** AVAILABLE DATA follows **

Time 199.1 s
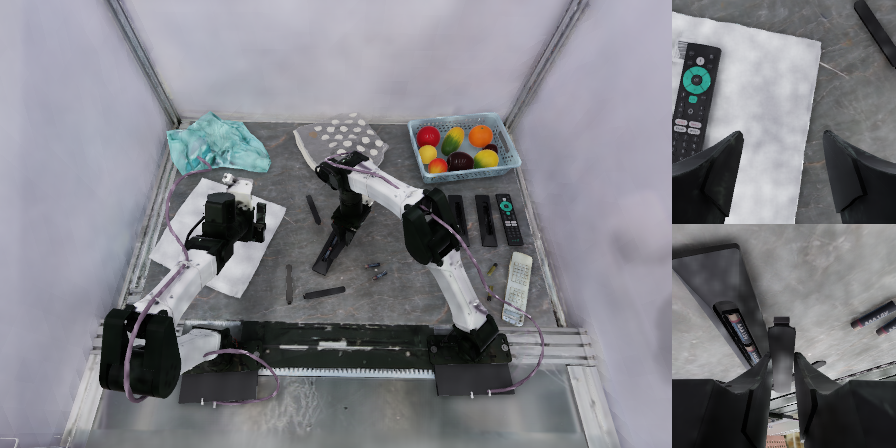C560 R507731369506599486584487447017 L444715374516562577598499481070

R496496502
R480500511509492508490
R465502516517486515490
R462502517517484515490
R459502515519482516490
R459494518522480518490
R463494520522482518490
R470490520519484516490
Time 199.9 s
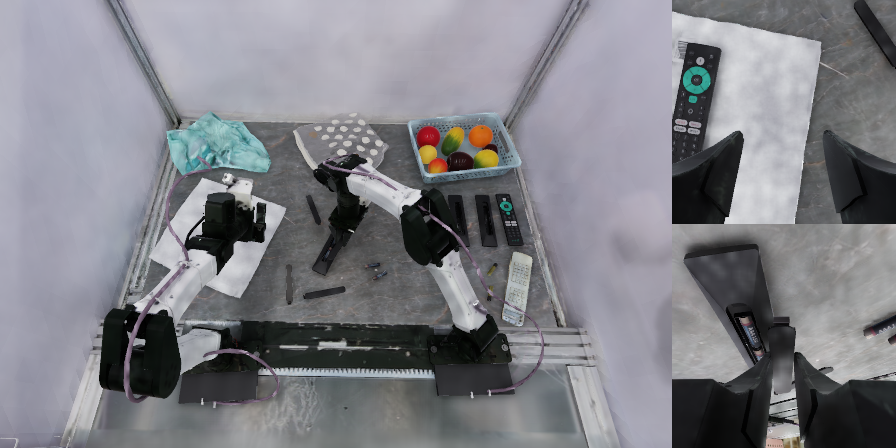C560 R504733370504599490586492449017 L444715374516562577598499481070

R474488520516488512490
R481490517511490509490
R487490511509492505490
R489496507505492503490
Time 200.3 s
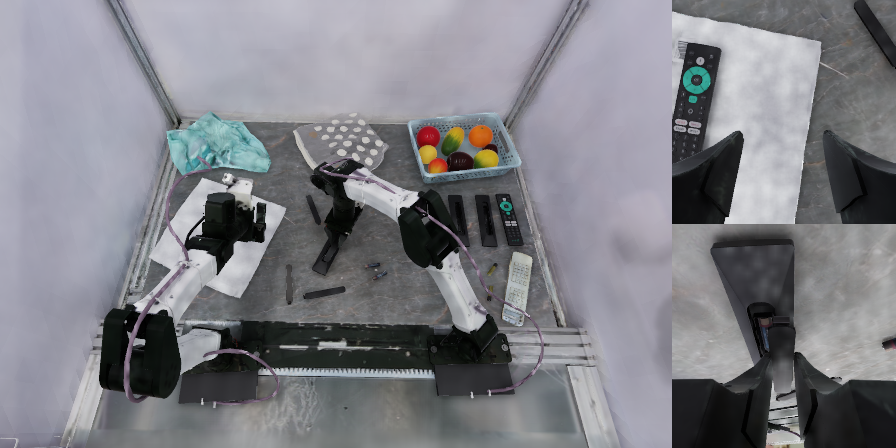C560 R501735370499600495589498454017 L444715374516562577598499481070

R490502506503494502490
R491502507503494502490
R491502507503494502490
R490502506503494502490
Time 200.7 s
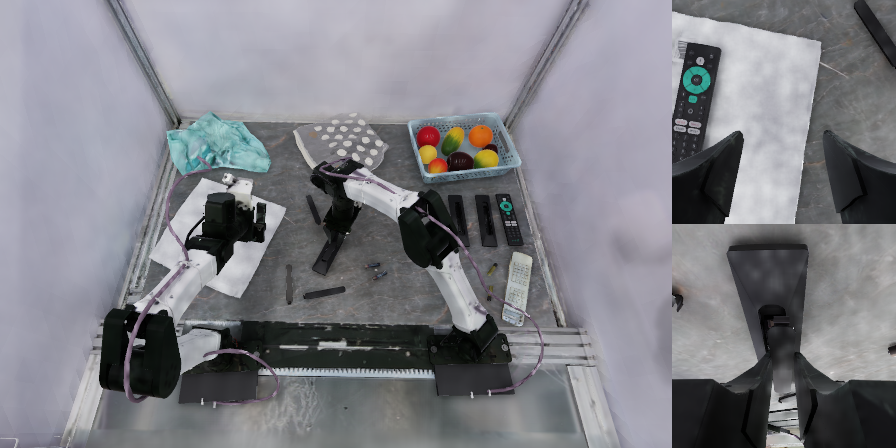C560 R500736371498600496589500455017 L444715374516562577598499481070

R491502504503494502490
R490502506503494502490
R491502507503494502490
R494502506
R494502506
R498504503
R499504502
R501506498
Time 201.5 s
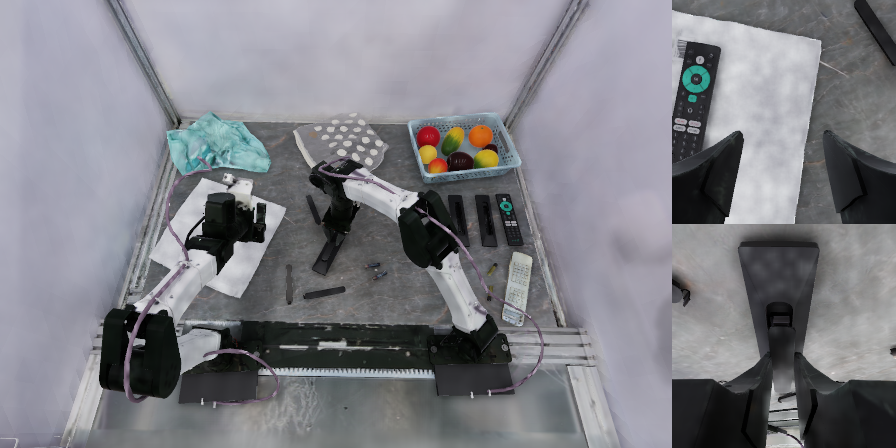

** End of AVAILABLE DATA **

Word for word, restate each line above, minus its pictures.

Time 199.1 s
C560 R507731369506599486584487447017 L444715374516562577598499481070

R496496502
R480500511509492508490
R465502516517486515490
R462502517517484515490
R459502515519482516490
R459494518522480518490
R463494520522482518490
R470490520519484516490
Time 199.9 s
C560 R504733370504599490586492449017 L444715374516562577598499481070

R474488520516488512490
R481490517511490509490
R487490511509492505490
R489496507505492503490
Time 200.3 s
C560 R501735370499600495589498454017 L444715374516562577598499481070

R490502506503494502490
R491502507503494502490
R491502507503494502490
R490502506503494502490
Time 200.7 s
C560 R500736371498600496589500455017 L444715374516562577598499481070

R491502504503494502490
R490502506503494502490
R491502507503494502490
R494502506
R494502506
R498504503
R499504502
R501506498
Time 201.5 s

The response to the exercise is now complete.